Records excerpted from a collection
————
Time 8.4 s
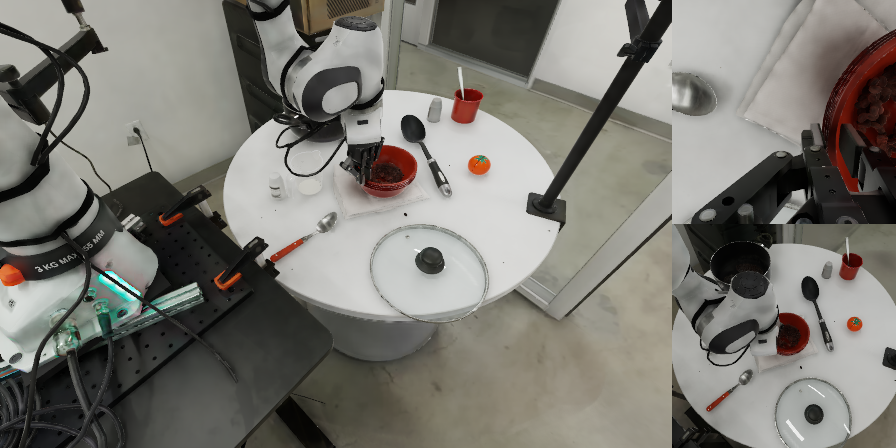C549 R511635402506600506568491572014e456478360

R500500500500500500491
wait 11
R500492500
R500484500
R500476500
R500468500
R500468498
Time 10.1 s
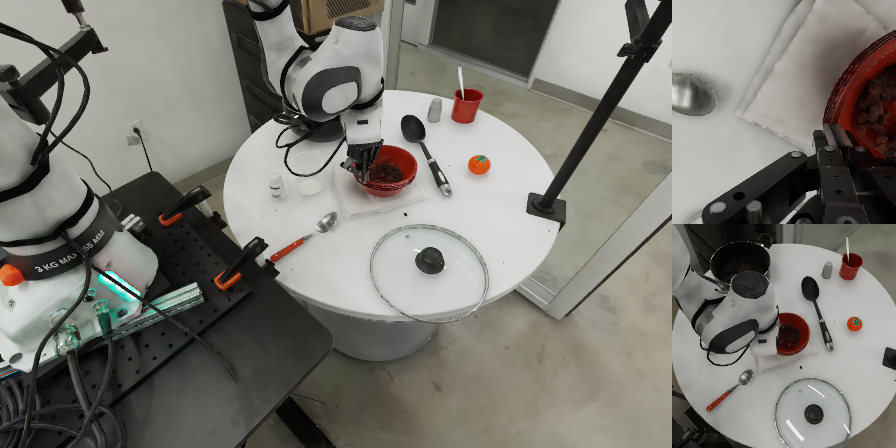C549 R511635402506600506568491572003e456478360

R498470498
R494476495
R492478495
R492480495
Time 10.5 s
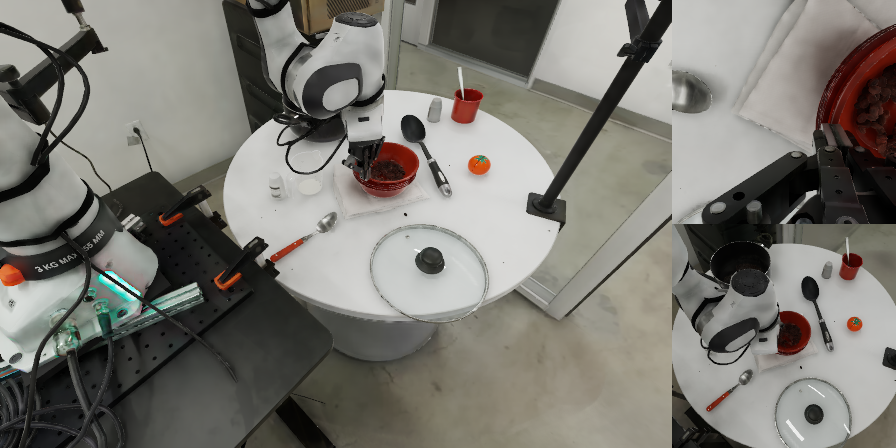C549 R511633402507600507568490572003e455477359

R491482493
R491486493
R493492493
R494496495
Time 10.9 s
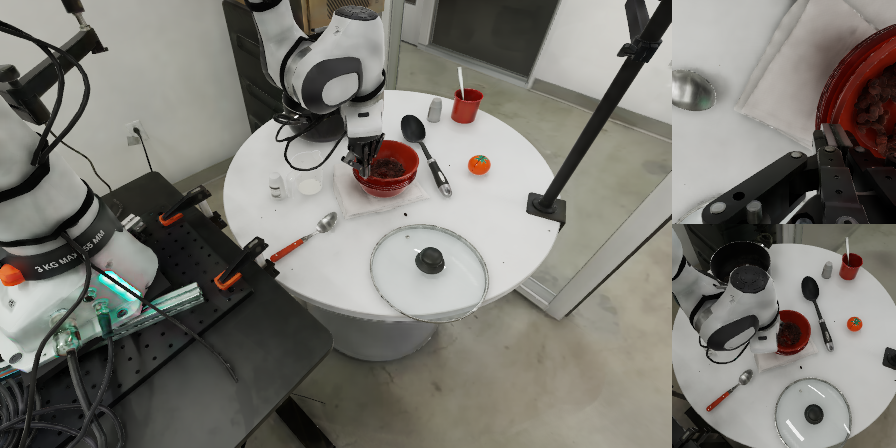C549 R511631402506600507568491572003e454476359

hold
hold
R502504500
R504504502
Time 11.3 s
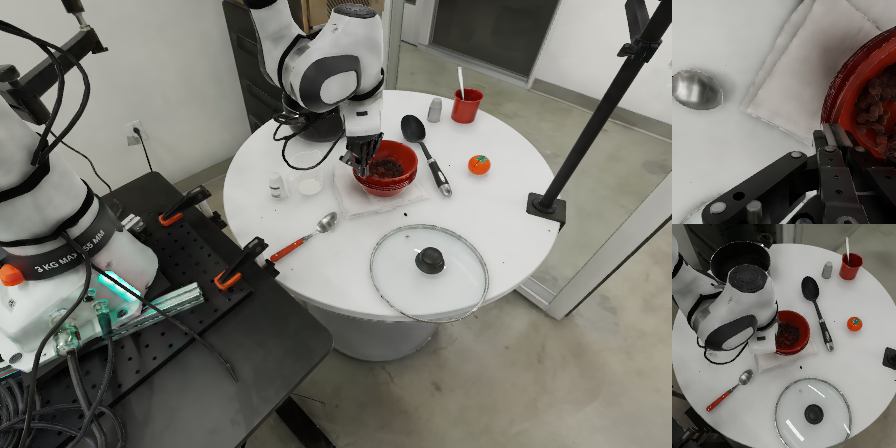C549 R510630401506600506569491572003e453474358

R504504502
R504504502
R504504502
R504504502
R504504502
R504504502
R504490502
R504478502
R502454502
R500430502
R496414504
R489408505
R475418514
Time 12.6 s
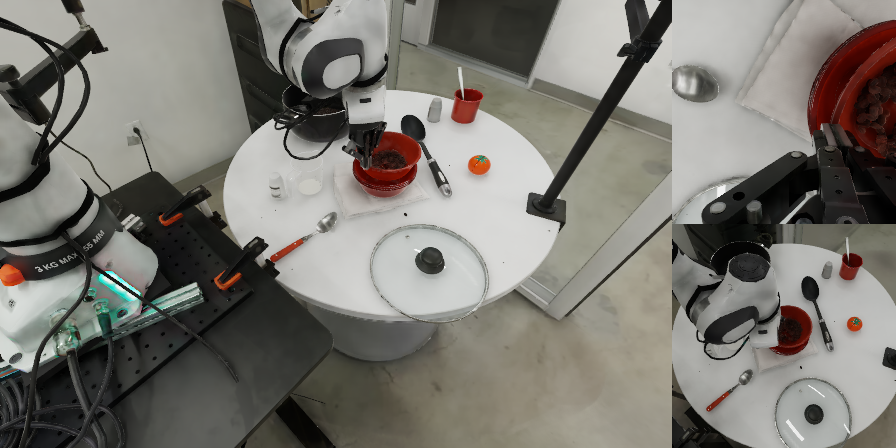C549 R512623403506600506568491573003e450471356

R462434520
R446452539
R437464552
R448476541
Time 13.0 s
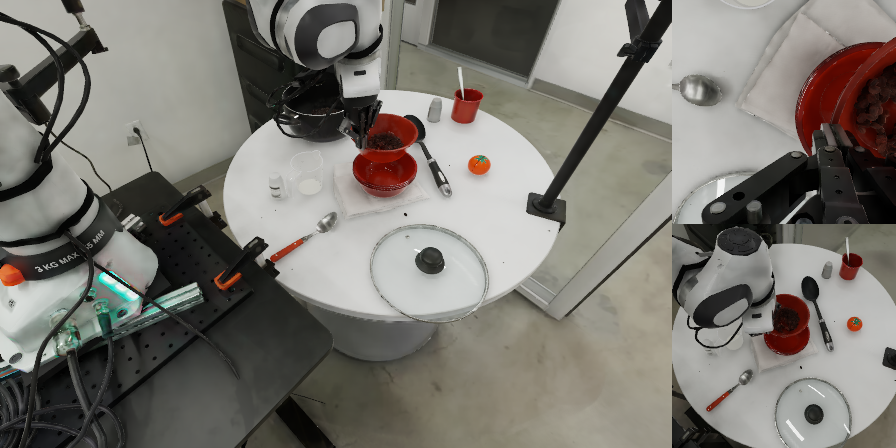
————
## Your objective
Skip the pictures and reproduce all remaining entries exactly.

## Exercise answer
Time 8.4 s
C549 R511635402506600506568491572014e456478360

R500500500500500500491
wait 11
R500492500
R500484500
R500476500
R500468500
R500468498
Time 10.1 s
C549 R511635402506600506568491572003e456478360

R498470498
R494476495
R492478495
R492480495
Time 10.5 s
C549 R511633402507600507568490572003e455477359

R491482493
R491486493
R493492493
R494496495
Time 10.9 s
C549 R511631402506600507568491572003e454476359

hold
hold
R502504500
R504504502
Time 11.3 s
C549 R510630401506600506569491572003e453474358

R504504502
R504504502
R504504502
R504504502
R504504502
R504504502
R504490502
R504478502
R502454502
R500430502
R496414504
R489408505
R475418514
Time 12.6 s
C549 R512623403506600506568491573003e450471356

R462434520
R446452539
R437464552
R448476541
Time 13.0 s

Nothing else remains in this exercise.